As a community, as adoptive parents, we've learned how important it is to help our children own and process their stories -- including their losses. We live with the irony that our children's greatest loss is the basis for our joy: their presence in our lives. As threatening as that may feel, we have to support our children, to help them grieve one family so they are free to celebrate the next. Jen's experience is, in part, a desperate cry for this recognition and validation.

The second issue Jen wrestled with is, I think, even more complex.

Jen’s well meaning parents failed to recognize and address the challenges that come with being a mixed race family. To be fair, I think the Feros followed the beliefs of their generation. Once you adopted, you treated your child as if s/he were -- had always been -- your own. Love and acceptance trumped dislocation or differences. To acknowledge the rift or difference threatened the fantasy the bond could be re-made, perfect and whole. So families didn’t discuss abandonment, adoption -- or race. Korean adult adoptees like Jen have taught us the price of this denial.

Listening to Jen, I couldn’t help wondering if her struggle to fit in was unique to her experience as a transracial adoptee – or part of the broader experience of persons of color, of racial, ethnic, and religious minorities in this country. Friends of mine raised by immigrant parents, Chinese, Japanese, Spanish, Italian, Polish, and Russian, have shared childhood memories of not fitting in, of being the outsider, living betwixt and between two cultures, the culture of their parents' generation versus that of the American school yard and the media. Those of my friends who were happiest seemed to have found a way to mix and move comfortably in both worlds, having made their peace, even taking pride in a hybrid identity.

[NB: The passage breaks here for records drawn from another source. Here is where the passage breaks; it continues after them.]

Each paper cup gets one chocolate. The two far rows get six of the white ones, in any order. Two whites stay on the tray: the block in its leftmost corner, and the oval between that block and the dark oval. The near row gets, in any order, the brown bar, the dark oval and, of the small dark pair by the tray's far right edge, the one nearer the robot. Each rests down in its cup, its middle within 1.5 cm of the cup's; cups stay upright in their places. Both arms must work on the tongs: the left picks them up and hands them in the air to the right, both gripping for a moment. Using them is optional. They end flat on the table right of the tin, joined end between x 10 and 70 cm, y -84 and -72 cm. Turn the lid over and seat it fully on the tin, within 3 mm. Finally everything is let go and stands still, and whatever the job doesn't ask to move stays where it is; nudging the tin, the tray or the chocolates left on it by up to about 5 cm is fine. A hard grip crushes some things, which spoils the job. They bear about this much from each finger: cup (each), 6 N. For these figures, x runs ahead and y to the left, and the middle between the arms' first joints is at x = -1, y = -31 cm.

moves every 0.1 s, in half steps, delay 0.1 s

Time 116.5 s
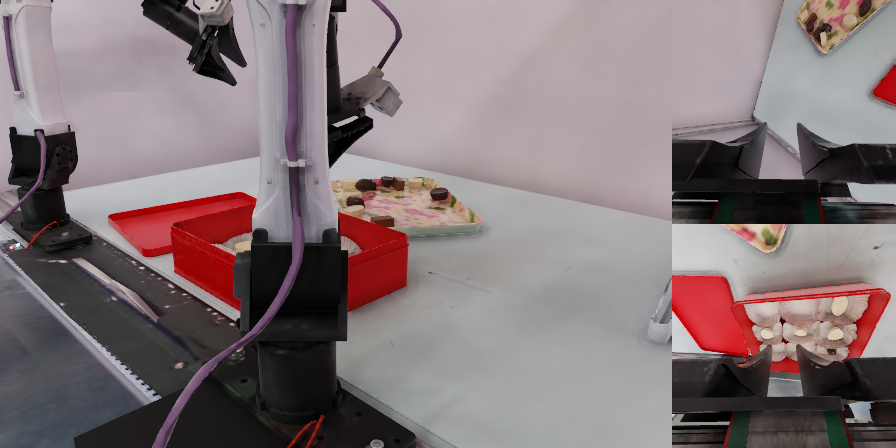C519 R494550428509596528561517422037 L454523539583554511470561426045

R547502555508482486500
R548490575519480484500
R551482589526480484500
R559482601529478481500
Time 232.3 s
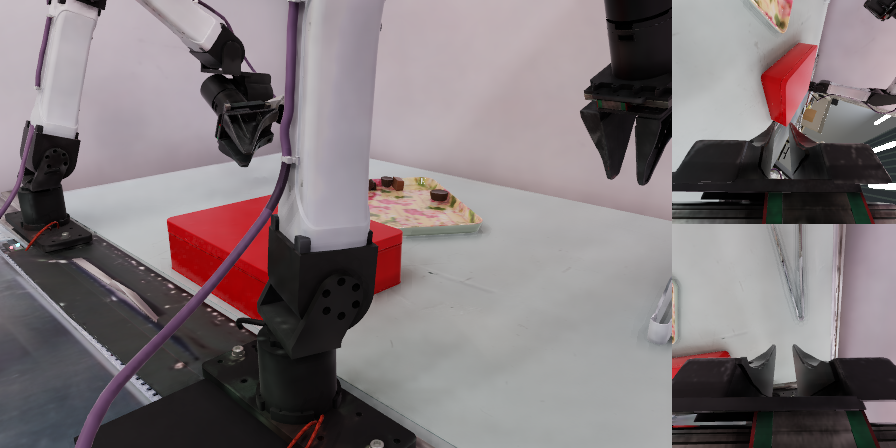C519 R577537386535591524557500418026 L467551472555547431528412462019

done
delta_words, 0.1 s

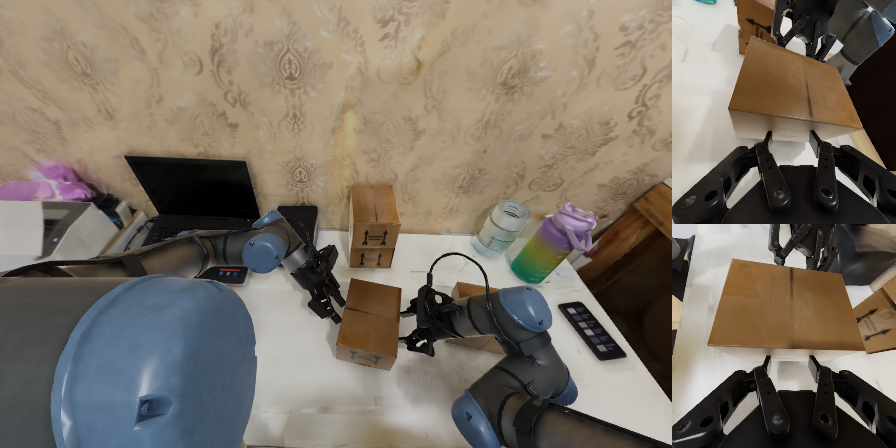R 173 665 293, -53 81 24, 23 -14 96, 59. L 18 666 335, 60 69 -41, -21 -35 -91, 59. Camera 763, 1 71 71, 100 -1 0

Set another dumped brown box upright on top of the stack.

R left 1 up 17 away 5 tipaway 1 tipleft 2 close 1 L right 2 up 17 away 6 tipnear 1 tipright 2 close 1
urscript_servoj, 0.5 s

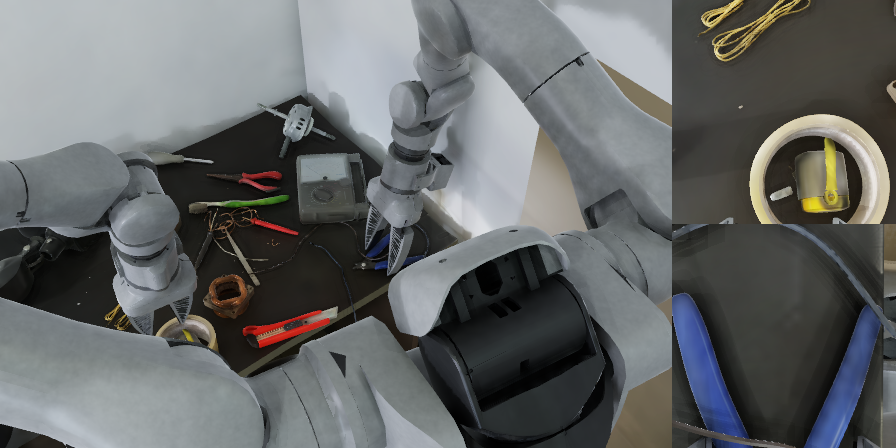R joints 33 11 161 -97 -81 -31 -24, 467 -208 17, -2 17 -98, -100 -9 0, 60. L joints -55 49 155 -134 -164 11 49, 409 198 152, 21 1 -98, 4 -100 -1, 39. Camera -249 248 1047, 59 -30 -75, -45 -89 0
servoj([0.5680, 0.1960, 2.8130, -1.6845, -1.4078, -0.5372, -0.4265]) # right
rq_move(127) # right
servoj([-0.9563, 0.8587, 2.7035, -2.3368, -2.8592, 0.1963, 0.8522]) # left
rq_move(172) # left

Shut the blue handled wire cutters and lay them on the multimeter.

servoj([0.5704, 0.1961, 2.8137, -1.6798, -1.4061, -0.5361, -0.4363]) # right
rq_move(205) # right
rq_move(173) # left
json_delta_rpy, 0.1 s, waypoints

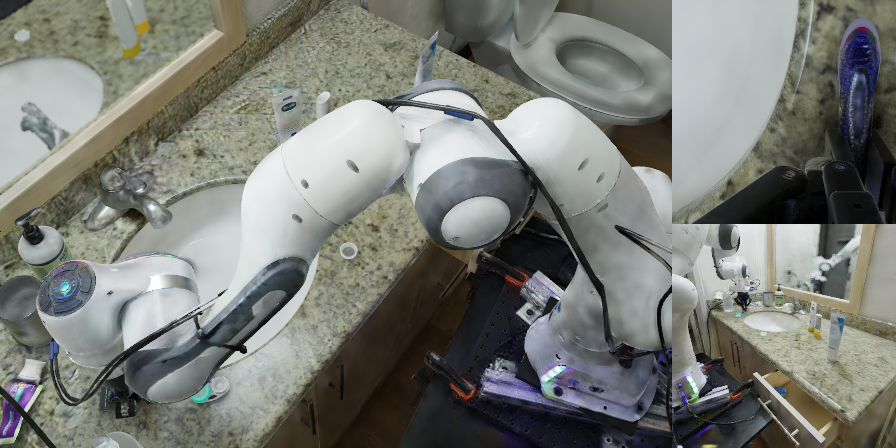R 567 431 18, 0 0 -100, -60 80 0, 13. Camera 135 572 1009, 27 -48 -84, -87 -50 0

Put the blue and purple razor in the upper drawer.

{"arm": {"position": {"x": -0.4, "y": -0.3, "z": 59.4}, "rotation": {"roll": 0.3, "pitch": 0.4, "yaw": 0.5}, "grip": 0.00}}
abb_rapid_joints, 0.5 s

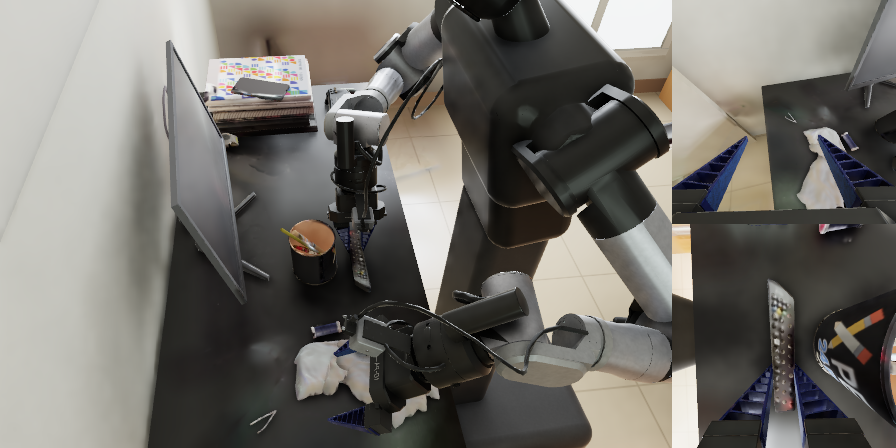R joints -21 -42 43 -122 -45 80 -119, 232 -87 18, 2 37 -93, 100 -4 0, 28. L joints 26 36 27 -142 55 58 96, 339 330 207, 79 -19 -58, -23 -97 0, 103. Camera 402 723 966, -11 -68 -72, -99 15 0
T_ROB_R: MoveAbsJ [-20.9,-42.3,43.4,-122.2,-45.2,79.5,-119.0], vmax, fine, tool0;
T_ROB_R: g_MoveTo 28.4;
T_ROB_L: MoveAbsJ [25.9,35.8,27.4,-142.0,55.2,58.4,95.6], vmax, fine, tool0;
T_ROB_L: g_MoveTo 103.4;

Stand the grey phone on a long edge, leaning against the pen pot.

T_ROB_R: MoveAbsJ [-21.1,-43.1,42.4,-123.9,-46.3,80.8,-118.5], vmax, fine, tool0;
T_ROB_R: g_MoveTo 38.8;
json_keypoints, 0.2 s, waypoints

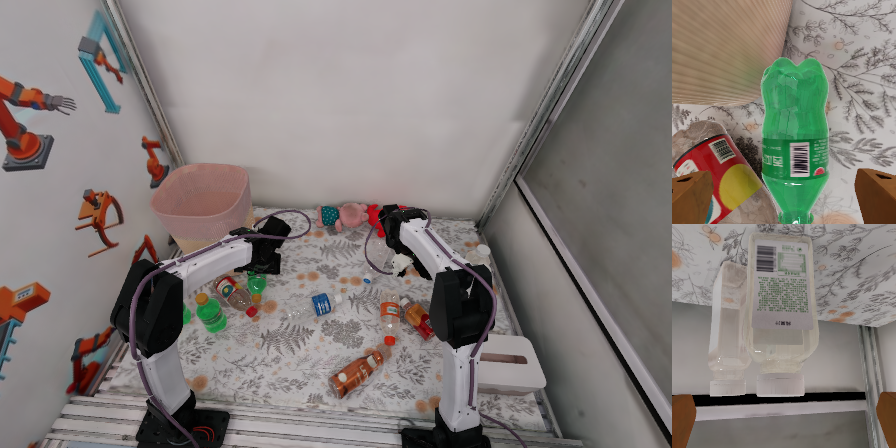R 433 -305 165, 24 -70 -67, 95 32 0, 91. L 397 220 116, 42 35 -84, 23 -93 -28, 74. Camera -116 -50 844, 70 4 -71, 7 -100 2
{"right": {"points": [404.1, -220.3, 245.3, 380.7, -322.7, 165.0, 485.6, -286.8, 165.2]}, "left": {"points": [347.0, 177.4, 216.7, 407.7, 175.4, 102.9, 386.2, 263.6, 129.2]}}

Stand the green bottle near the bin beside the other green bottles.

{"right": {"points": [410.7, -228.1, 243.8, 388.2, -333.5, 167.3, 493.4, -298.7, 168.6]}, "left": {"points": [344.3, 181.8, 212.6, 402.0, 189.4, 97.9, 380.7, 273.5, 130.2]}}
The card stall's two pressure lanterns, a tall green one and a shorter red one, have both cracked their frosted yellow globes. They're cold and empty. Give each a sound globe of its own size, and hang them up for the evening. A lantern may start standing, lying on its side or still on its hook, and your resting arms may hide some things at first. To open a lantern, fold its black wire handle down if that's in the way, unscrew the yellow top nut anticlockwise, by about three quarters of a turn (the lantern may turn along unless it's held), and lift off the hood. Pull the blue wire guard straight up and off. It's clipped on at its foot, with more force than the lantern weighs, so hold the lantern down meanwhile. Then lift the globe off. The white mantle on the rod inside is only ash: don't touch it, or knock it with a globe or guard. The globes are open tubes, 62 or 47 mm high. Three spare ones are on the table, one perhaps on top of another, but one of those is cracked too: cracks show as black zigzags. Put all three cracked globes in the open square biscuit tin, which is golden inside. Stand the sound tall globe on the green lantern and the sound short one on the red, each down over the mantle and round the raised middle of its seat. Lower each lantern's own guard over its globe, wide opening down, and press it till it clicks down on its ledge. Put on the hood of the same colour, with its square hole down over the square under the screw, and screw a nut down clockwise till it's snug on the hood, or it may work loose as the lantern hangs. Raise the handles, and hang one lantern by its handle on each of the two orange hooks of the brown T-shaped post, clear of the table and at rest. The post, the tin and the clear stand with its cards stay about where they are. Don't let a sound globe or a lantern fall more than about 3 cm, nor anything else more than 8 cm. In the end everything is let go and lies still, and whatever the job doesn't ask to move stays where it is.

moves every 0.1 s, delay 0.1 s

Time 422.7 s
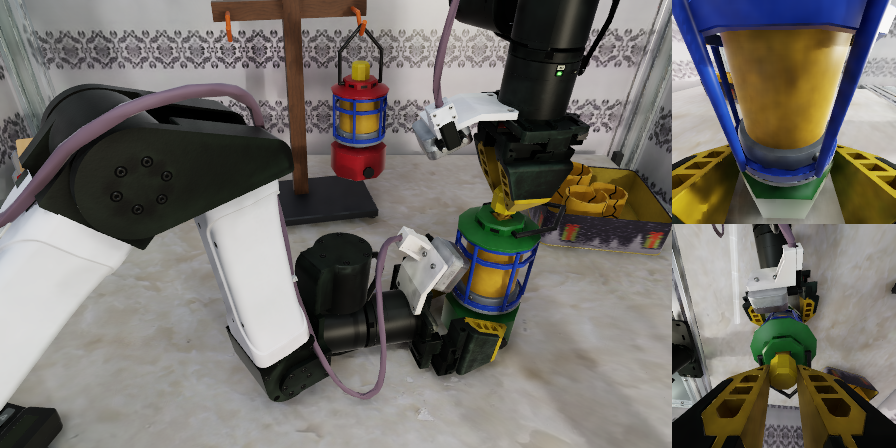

Is it possible Jens’ struggles to fit in were more authentically Korean American, or Asian American, than she realized?

As for adoptive parents, how many of us truly acknowledge, or understand that, when we adopt a child of another race, we become a family of color?

When I first made my decision to adopt my daughter, I threw myself into reading and learning everything I could about China. I developed a deep, one could argue naïvely romantic fascination for its difficult history, politics, and people. Now, as much as I know it’s helpful to give my daughter a sense of pride in her birth country, I see there are many more layers to my job.

White adoptive parents have only known the world of white privilege. We have no idea what it feels like to walk about in someone else’s skin, to enter a classroom, apply for a job, shop at the local mall or museum, wander a city street and greet the world with a face that isn’t Euro American -- but is Asian American, Latin American, or African American.